Comme si l’aveu m'avait été directement adressé. Jouer les irrésistible bourreau des cœurs m'amuse, me fait oublier la profondeur de ses paroles surtout. J'espère avoir détendu l'atmosphère quand je poursuis.

-C'était un mec?

Je la reluque calmement, un peu moins intrusif que mon attitude de jusque là.

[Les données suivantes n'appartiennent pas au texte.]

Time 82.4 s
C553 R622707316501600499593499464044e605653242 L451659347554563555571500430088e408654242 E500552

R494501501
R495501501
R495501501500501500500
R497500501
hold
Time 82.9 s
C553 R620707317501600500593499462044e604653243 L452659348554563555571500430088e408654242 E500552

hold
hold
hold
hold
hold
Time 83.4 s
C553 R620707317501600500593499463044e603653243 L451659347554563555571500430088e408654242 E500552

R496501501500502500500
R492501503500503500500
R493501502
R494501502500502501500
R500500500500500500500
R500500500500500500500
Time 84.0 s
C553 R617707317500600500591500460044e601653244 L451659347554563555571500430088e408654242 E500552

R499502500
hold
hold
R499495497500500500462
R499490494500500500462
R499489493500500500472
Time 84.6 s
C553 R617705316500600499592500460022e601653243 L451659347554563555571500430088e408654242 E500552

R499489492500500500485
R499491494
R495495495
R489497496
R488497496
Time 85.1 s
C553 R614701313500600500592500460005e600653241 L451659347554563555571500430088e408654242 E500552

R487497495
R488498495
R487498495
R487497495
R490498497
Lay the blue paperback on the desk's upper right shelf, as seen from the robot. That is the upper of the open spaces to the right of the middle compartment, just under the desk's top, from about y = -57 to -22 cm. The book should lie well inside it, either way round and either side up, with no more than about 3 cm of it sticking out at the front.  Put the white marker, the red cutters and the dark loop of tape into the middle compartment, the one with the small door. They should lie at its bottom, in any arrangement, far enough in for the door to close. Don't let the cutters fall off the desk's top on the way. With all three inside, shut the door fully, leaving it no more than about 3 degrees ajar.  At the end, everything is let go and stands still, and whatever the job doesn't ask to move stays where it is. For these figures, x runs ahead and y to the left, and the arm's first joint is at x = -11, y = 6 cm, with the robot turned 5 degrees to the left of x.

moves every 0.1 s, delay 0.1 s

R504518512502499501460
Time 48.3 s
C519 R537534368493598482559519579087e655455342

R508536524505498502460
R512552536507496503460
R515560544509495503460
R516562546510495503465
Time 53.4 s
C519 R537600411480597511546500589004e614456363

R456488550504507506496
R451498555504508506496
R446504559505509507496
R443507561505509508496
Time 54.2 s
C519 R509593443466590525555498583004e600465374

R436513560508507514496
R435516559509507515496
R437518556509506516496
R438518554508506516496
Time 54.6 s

-La personne a qui tu t'es attachée?

Si elle pensais s'en tirer là dessus, c'est trop tard. Ce ne sont pas des peurs qui viennent de nulle part, il doit bien avoir quelque chose à raconter derrière ça. Non? Je ne suis peut-être pas insensible au point de rire de ses ressentis, j'en reste pas moins curieux et têtu. Je fais signe au barman de la resservir à mes frais, un geste de politesse pour mieux lui donner une raison de ne pas prendre la fuite et de s'ouvrir. Parce que dans l'émotion, elle ne m'a pas renvoyé de gage, et je ne sais pas si l'on doit considérer que notre duel s'arrête là, ou si elle a seulement oubliée, mais ce serait dommage d'en finir maintenant, pas vrai?

-La peur de se lier parce que c'est une promesse de souffrance, c'est une vérité commune à beaucoup de monde, je trouve.

Je le chanterais presque en faisant mine de regarder ailleurs d'un air déçu pour me moquer. Peut-être qu'elle n'a pas envie d'en parler, et peut-être qu'elle ne le fera pas, mais ça m'intrigue. Puis je veux qu'elle reconnaisse que sa peur est trop ordinaire pour que je soi sûr qu'elle soit authentique. Alors à elle de me convaincre que ce n'est pas un mensonge pour cacher une peur plus terrible ou ridicule, insistè-je d'un demi-sourire provocateur.